Ioel, or Joel (mid 6th century), was a king of the Kingdom of Aksum. He is primarily known through the coins that were minted during his reign. He is one of several Aksumite kings with a Biblical name, the others include Israel, Kaleb, and likely Gersem and Noe; Ioel is named for the Biblical prophet, Joel, author of the Book of Joel.

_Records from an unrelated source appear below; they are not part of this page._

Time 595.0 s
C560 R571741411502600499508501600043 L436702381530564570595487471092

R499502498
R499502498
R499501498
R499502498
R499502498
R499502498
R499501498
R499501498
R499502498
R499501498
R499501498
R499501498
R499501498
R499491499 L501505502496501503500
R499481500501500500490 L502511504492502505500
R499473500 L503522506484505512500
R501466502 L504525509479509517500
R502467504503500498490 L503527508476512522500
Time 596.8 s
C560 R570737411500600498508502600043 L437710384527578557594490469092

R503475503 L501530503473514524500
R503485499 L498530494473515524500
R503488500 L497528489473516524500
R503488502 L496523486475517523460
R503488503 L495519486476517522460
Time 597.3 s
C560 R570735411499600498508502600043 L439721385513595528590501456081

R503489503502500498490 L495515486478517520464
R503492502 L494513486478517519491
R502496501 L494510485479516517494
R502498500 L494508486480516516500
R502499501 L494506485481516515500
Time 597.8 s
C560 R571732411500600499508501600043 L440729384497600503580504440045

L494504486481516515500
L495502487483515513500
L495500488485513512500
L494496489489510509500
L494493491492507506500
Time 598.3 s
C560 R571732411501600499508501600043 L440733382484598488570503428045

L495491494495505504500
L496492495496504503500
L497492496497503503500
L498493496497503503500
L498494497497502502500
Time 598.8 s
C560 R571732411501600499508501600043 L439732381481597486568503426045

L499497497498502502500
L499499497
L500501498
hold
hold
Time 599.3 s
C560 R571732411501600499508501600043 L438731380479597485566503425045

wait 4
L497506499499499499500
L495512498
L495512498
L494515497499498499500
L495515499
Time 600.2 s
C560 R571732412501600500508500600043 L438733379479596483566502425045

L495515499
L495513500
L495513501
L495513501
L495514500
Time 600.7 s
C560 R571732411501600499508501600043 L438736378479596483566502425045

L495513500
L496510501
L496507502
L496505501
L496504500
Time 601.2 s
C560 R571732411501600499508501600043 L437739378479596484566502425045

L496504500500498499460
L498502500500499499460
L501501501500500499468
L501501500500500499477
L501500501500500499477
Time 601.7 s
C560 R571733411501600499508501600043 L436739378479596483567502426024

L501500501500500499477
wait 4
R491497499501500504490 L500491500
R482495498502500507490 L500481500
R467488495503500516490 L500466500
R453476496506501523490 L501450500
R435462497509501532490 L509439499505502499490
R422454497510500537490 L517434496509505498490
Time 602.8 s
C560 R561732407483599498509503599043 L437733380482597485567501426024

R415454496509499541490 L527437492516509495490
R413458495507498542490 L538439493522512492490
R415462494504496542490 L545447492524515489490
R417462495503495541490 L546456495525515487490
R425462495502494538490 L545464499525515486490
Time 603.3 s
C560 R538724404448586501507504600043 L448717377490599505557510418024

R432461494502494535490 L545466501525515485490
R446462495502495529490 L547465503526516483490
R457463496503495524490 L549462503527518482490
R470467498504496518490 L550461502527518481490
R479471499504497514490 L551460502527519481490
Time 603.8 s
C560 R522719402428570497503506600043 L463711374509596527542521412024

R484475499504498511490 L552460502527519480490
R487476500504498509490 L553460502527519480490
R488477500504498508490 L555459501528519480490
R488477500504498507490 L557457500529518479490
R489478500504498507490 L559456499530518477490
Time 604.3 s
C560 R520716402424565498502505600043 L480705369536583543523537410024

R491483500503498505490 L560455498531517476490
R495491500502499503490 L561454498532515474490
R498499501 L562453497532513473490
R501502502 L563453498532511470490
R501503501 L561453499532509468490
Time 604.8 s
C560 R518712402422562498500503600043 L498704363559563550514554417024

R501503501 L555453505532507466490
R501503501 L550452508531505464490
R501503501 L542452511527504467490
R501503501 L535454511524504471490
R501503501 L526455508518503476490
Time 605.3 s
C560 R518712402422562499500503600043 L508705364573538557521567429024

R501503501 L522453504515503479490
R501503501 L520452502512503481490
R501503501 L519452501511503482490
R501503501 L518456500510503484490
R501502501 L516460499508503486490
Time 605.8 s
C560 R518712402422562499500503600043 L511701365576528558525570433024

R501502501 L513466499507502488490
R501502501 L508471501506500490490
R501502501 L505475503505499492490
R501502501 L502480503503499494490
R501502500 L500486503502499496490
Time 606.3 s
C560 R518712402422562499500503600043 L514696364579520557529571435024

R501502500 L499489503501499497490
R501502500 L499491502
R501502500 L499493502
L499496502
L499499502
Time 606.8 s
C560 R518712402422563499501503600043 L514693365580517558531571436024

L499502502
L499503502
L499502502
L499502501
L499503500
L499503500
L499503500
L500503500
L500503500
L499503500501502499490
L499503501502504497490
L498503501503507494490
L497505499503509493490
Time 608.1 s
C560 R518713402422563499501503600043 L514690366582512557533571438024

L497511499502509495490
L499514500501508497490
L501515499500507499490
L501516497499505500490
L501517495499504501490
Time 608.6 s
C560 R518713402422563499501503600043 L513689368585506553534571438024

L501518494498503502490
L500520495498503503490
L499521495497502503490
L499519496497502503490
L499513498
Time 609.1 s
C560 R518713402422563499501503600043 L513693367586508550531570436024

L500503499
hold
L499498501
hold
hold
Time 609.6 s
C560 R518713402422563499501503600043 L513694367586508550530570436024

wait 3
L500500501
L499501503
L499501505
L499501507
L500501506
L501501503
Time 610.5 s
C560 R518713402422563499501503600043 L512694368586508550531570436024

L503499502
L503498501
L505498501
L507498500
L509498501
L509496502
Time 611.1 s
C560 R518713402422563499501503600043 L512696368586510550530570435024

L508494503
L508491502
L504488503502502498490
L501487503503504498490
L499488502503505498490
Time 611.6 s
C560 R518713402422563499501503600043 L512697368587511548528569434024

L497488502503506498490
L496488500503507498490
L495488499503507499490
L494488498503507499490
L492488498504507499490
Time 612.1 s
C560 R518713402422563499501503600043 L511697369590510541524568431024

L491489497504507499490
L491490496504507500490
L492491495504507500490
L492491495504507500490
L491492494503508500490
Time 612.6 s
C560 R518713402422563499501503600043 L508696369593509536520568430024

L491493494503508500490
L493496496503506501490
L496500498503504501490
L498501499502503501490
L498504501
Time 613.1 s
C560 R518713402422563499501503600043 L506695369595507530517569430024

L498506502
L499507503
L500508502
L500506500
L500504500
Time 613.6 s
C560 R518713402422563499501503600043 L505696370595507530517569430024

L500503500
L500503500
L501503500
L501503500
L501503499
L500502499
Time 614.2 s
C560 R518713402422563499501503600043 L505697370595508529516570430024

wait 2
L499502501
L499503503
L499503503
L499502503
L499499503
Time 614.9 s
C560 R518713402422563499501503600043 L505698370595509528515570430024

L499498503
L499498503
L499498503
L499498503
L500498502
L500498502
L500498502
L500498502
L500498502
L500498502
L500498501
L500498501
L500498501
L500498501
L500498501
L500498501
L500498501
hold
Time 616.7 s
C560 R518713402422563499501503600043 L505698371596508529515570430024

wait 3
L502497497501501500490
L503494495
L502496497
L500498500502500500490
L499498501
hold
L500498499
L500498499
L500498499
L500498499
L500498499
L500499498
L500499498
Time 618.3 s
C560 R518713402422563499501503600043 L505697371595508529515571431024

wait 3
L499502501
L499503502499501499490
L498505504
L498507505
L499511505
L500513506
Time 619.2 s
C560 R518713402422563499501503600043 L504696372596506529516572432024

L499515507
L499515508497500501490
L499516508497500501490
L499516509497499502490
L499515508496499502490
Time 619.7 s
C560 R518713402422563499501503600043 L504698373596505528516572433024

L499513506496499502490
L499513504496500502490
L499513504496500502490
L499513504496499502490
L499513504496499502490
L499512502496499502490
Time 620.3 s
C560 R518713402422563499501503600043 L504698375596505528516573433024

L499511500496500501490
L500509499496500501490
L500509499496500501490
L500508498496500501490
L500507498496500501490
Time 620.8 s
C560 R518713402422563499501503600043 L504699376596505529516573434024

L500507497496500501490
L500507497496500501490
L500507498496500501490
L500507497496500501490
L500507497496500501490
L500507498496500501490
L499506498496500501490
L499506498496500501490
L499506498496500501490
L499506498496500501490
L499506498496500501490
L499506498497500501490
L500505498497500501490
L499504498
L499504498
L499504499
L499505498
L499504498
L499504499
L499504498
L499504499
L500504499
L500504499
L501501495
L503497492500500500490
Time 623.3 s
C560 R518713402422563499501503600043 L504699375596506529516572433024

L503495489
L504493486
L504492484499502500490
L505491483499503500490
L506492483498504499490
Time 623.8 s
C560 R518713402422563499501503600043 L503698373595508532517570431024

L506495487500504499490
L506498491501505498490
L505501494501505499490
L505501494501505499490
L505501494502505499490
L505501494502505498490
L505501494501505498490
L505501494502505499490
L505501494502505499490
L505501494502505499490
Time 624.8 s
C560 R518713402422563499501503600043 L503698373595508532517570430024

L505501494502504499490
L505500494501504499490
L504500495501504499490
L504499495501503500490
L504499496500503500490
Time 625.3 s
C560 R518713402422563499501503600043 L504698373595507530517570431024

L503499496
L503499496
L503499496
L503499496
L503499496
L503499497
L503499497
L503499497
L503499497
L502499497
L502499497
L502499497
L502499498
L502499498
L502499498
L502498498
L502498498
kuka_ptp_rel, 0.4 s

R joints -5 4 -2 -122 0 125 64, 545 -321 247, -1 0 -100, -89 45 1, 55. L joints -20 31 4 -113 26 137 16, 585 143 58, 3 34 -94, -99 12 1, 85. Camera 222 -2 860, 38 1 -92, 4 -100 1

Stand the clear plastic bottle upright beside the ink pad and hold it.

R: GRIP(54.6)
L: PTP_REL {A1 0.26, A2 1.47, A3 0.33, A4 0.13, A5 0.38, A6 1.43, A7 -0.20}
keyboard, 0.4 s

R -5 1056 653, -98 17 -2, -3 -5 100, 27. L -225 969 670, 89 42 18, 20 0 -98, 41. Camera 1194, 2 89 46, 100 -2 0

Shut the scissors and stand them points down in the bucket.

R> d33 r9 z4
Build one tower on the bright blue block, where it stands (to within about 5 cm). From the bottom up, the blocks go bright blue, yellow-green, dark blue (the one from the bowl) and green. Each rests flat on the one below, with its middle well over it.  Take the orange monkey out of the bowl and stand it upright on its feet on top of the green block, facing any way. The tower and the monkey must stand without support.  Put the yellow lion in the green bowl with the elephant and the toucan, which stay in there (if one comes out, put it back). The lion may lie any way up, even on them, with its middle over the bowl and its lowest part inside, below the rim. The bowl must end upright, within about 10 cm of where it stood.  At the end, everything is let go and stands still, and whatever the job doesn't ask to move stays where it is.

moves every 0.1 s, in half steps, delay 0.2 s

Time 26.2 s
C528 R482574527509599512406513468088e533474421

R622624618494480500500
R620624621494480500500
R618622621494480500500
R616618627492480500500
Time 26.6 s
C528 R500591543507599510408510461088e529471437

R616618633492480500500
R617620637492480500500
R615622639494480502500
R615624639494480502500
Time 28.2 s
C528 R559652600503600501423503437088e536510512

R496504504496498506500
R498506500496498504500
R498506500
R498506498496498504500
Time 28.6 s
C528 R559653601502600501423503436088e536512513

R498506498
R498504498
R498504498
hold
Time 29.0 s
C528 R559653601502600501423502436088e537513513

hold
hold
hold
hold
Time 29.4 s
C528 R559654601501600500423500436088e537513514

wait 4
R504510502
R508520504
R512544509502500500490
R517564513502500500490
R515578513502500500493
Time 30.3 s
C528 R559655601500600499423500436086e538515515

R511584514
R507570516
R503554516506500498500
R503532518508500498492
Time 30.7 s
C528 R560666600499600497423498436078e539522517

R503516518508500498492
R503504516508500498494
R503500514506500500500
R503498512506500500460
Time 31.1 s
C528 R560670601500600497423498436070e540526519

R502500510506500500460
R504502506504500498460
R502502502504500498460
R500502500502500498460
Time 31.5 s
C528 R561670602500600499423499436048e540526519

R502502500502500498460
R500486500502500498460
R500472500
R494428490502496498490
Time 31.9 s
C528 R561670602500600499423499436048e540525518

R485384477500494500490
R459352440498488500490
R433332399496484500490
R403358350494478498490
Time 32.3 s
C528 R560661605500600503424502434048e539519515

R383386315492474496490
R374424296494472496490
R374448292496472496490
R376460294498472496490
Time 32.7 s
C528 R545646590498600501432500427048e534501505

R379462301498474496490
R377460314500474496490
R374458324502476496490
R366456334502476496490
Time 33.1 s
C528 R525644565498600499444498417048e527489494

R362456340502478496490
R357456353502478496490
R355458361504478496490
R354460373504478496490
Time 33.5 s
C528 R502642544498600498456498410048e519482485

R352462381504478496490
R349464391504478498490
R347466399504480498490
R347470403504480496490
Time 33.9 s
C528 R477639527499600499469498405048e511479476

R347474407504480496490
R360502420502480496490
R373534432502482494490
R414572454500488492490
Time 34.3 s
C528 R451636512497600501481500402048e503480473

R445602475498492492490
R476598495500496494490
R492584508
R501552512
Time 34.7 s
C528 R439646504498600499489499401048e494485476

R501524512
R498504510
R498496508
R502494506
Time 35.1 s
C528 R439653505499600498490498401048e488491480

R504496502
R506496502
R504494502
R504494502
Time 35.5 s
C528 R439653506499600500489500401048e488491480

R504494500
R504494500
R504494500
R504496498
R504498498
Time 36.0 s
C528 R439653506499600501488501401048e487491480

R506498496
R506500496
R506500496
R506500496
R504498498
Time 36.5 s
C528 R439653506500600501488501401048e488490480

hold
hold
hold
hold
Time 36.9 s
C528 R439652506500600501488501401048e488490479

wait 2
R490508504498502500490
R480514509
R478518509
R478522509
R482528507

Based on the typology and quality of metal in his coins, Ioel's reign has been dated firmly after the reign of Kaleb, although authorities differ exactly what order he ruled: Stuart Munro-Hay first dated his reign between Alla Amidas and Wazena, but later between WʽZB and Hataz; while Wolfgang Hahn and Vincent West place him between Gersem and Hataz.

== Coinage ==

Coins were issued during Ioel's reign in three metals: gold, silver, and copper. They have been categorized into eight types, comprising two types of gold coins, two of silver, and four of copper. Munro-Hay notes that the gold content in those coins are so debased that they could not have been "issued for anything other than prestige, since they could not have been acceptable as gold pieces." The gold types, like most of his fellow Aksumite kings, are characterized by busts of the ruler on both sides, with stalks of barley on either side. The silver types are markedly different, with one silver type similar to the gold types, and the other having a different design on the reverse: words in Greek meaning "By the Grace of Ch[rist]". The second silver type is also the only bilingual coin issued by the kings of Aksum. While all four of the copper types have a frontal bust or profile of Ioel on the obverse, the reverse sides of three are characterized by crosses while the fourth shows Ioel in profile holding a cross in his hand.